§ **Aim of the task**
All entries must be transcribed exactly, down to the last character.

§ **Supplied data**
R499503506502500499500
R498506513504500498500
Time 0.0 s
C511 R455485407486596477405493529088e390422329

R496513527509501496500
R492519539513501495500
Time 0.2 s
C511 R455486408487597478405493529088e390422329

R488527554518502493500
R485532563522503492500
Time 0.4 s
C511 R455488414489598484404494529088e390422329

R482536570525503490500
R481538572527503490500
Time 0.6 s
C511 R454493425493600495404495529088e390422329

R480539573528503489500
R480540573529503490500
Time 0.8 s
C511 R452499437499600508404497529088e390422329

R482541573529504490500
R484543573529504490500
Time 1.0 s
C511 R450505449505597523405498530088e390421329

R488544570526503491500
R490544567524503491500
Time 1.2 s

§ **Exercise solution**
R499503506502500499500
R498506513504500498500
Time 0.0 s
C511 R455485407486596477405493529088e390422329

R496513527509501496500
R492519539513501495500
Time 0.2 s
C511 R455486408487597478405493529088e390422329

R488527554518502493500
R485532563522503492500
Time 0.4 s
C511 R455488414489598484404494529088e390422329

R482536570525503490500
R481538572527503490500
Time 0.6 s
C511 R454493425493600495404495529088e390422329

R480539573528503489500
R480540573529503490500
Time 0.8 s
C511 R452499437499600508404497529088e390422329

R482541573529504490500
R484543573529504490500
Time 1.0 s
C511 R450505449505597523405498530088e390421329

R488544570526503491500
R490544567524503491500
Time 1.2 s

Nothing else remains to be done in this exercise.